Description
In September 2022 the German Research Foundation (DFG) has launched the priority program SPP 2388 100+ to develop new methods for digital representation, SHM and lifetime management of complex structures, due to the continuously increasing amount of old infrastructure buildings. The present contribution is prepared within the LEMOTRA project as a part of SPP 2388 100+.

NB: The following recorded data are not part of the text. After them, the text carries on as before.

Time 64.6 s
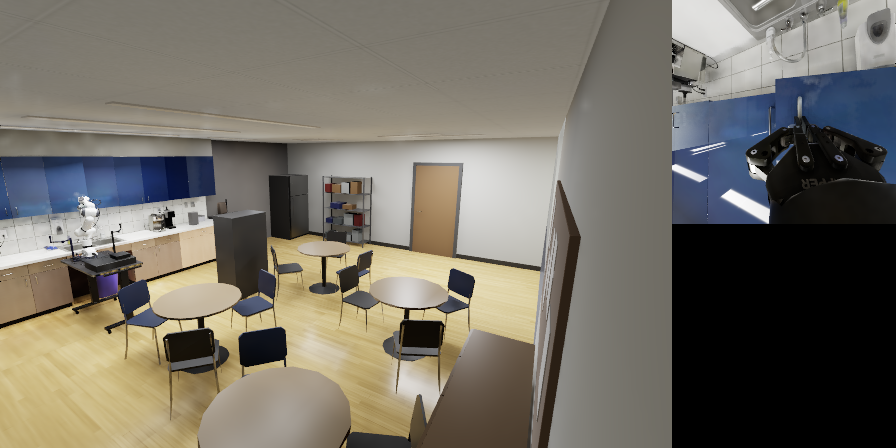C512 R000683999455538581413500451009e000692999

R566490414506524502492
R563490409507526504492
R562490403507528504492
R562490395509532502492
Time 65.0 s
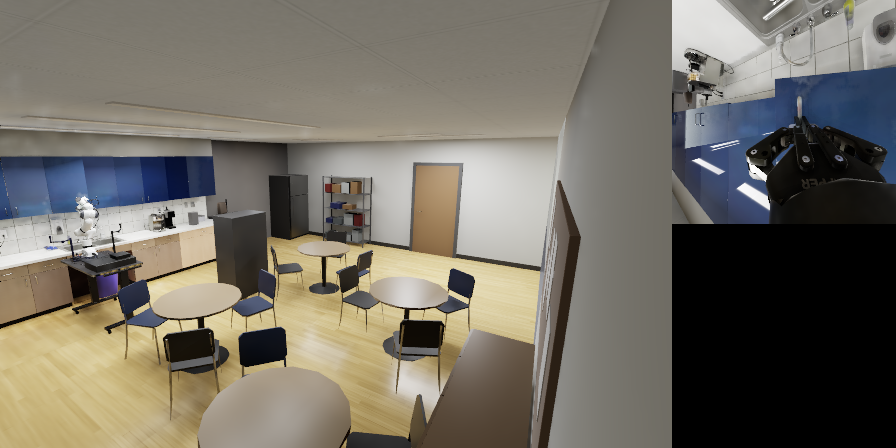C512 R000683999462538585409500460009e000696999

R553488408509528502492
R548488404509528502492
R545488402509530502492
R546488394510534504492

Among various SHM methods, the approach based on the Kalman update for data assimilation between model and measurement is applied and further developed to create a kind of functional digital twin for SHM. For this, a sound numerical model and a measurement system with a continuous data flow are necessary to provide online predictions of the state and response parameters of the structure. System changes resulting from damage or aging processes can be detected and localized, provided the measurement and the model prediction share the same cause. Thus, the load identification is a necessary prerequisite for reliable data assimilation techniques. A two-step update procedure is proposed and applied in this context.

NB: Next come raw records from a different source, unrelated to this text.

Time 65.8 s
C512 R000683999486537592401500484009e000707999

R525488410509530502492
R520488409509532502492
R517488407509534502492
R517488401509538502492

At first, one part of the measurement system is used for load identification. Therefore, a cluster structure of Convolutional Neural Networks (CNNs) was developed, trained and calibrated to extract load characteristics such as load magnitudes, load velocities or the number of vehicles on the bridge from multiple acceleration sensors. Given this information, the actual load can be reconstructed.
In the second step, a different set of sensors is used for the data assimilation. In contrast to the first measurement locations, the measurement data from these sensors should be sensitive to potential system changes or damage. Here, the identified load is used as input for the model predictions which are then compared to the measurement data. A combination of different ensemble based Kalman Filters provides a sequential update of the state parameters (e.g. displacement, velocity, acceleration) and the model parameters (e.g. stiffness, mass, damping).
The proposed approach is implemented in MATLAB and tested on both numerical examples and a laboratory structure.